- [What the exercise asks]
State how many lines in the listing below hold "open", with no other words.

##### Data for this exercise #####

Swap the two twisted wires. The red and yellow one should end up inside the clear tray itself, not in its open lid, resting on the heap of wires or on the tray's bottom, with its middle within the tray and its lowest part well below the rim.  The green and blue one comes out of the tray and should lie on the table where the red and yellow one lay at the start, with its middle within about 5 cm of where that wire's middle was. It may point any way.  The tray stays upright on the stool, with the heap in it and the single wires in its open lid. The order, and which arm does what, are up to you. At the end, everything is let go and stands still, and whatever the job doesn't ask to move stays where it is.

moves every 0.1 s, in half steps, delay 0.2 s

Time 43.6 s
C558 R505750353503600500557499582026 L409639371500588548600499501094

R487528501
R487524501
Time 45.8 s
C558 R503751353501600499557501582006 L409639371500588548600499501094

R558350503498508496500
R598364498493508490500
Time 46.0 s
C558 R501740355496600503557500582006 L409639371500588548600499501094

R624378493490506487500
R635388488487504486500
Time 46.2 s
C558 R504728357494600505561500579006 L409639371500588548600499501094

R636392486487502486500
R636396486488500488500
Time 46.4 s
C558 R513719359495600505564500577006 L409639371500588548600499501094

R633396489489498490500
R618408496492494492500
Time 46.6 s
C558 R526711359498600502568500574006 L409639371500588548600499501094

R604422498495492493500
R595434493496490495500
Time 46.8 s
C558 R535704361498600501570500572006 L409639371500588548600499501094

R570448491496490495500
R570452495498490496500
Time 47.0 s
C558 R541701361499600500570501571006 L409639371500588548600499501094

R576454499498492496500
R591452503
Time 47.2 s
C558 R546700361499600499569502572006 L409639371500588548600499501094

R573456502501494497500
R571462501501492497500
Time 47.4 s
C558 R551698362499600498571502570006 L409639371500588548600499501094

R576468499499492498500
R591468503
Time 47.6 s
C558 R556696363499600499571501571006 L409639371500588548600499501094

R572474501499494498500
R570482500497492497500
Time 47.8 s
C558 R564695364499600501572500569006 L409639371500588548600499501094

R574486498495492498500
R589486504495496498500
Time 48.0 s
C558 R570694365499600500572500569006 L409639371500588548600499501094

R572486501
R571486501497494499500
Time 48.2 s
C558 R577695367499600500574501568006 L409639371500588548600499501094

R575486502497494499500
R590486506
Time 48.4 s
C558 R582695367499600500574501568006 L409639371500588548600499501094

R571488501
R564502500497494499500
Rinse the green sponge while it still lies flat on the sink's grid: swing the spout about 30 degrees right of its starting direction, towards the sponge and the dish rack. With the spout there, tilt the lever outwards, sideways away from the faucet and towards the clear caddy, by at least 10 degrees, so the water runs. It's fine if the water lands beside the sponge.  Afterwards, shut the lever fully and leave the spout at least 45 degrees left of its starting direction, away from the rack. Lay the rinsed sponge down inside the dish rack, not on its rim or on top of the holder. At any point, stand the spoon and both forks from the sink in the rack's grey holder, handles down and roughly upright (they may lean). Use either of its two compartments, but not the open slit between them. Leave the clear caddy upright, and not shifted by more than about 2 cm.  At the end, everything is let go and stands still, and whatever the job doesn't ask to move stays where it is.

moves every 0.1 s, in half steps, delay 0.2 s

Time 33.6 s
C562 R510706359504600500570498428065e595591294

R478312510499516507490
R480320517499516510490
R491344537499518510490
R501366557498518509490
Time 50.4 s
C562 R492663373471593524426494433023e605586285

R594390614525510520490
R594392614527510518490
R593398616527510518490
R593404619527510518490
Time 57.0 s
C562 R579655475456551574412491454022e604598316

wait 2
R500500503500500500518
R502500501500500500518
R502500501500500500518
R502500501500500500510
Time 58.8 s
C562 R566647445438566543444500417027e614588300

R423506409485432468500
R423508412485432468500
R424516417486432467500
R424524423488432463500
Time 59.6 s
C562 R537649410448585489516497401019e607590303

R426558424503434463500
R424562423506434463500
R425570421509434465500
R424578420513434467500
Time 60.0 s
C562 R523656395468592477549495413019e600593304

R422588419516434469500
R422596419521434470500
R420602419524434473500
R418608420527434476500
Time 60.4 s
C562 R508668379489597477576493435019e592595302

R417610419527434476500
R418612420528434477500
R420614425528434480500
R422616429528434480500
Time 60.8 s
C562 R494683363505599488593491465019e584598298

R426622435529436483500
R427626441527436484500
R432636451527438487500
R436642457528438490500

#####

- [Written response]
2